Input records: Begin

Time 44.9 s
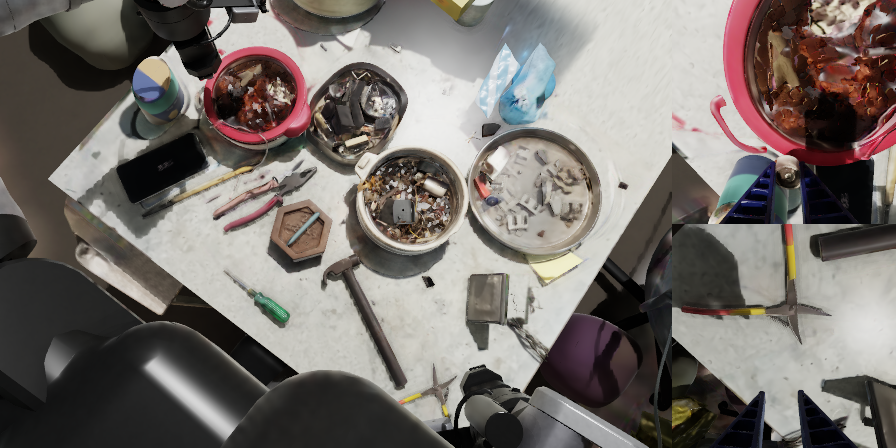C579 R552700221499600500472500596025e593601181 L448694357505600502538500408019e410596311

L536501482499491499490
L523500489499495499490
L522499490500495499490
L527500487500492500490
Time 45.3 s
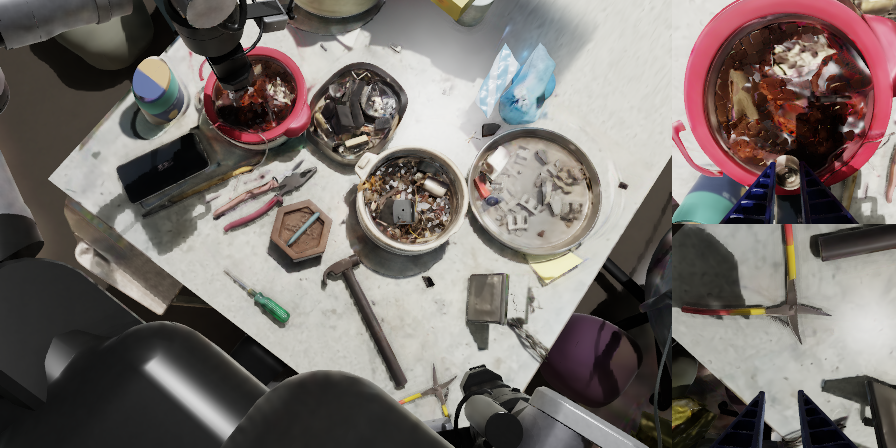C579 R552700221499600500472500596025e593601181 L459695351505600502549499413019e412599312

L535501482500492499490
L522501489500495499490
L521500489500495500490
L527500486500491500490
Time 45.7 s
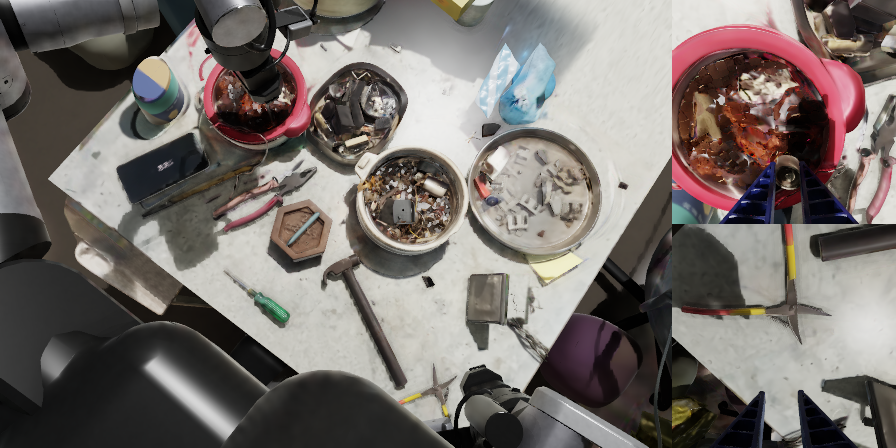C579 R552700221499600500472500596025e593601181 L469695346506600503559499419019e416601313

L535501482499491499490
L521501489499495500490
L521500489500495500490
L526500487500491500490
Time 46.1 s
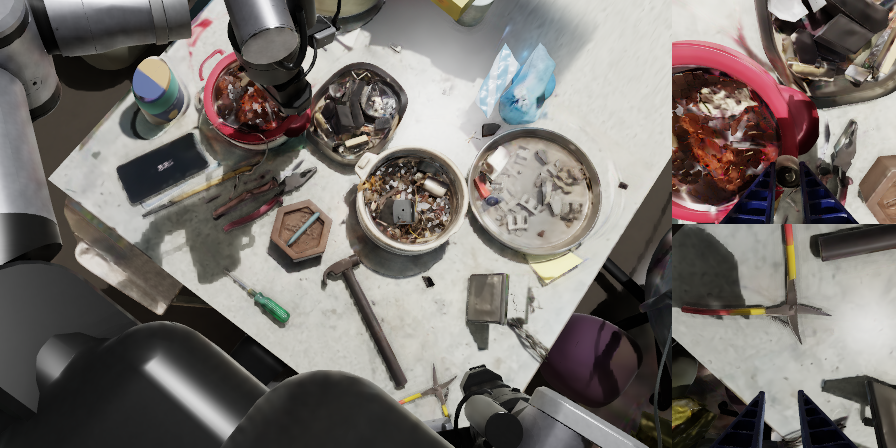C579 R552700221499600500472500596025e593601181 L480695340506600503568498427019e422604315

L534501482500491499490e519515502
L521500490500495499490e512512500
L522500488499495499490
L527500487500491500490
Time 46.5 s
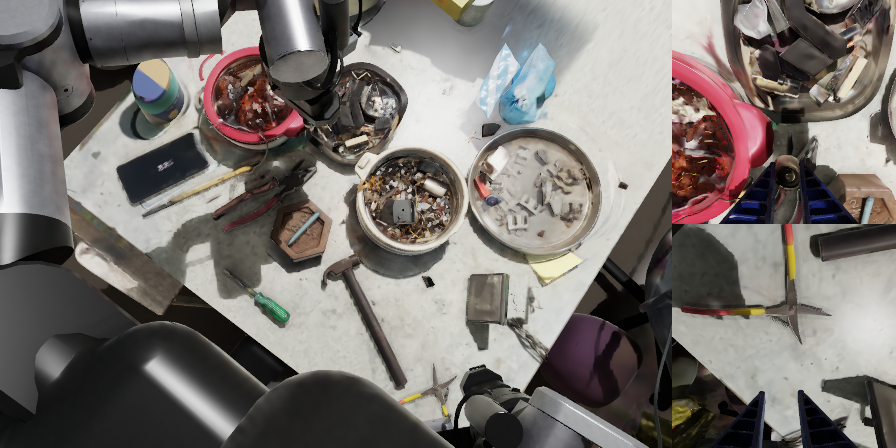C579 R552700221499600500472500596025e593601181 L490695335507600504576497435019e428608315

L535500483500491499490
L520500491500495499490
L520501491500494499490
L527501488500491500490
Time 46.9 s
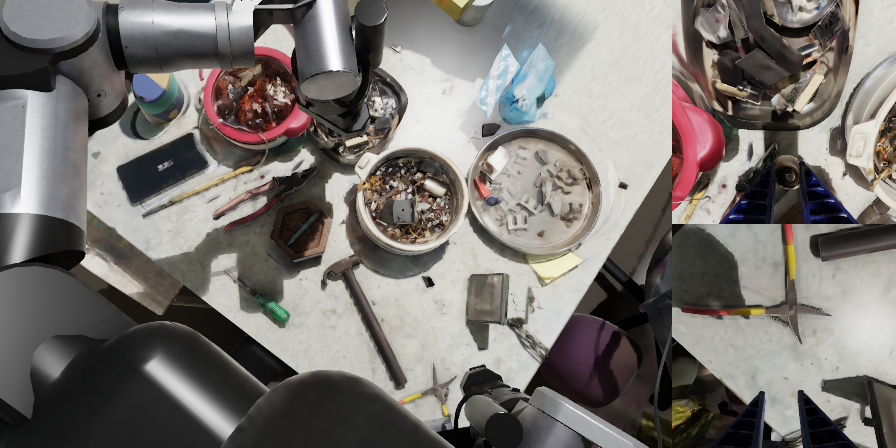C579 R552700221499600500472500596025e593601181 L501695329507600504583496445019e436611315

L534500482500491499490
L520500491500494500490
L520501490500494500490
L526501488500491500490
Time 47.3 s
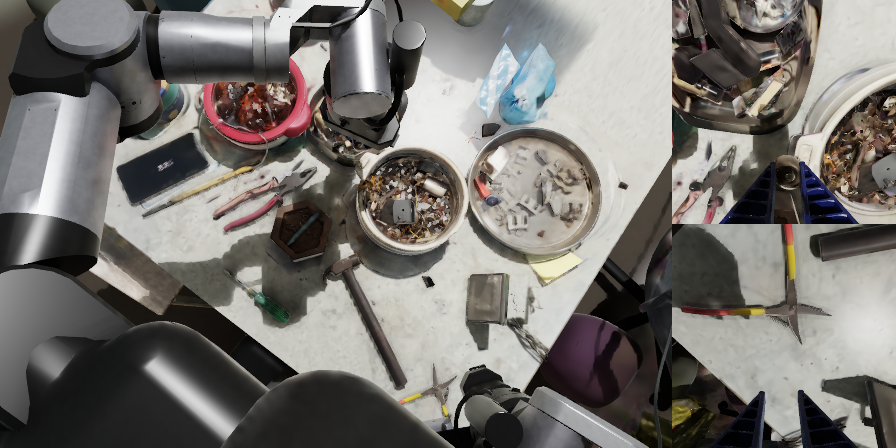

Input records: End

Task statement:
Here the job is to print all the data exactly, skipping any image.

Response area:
Time 44.9 s
C579 R552700221499600500472500596025e593601181 L448694357505600502538500408019e410596311

L536501482499491499490
L523500489499495499490
L522499490500495499490
L527500487500492500490
Time 45.3 s
C579 R552700221499600500472500596025e593601181 L459695351505600502549499413019e412599312

L535501482500492499490
L522501489500495499490
L521500489500495500490
L527500486500491500490
Time 45.7 s
C579 R552700221499600500472500596025e593601181 L469695346506600503559499419019e416601313

L535501482499491499490
L521501489499495500490
L521500489500495500490
L526500487500491500490
Time 46.1 s
C579 R552700221499600500472500596025e593601181 L480695340506600503568498427019e422604315

L534501482500491499490e519515502
L521500490500495499490e512512500
L522500488499495499490
L527500487500491500490
Time 46.5 s
C579 R552700221499600500472500596025e593601181 L490695335507600504576497435019e428608315

L535500483500491499490
L520500491500495499490
L520501491500494499490
L527501488500491500490
Time 46.9 s
C579 R552700221499600500472500596025e593601181 L501695329507600504583496445019e436611315

L534500482500491499490
L520500491500494500490
L520501490500494500490
L526501488500491500490
Time 47.3 s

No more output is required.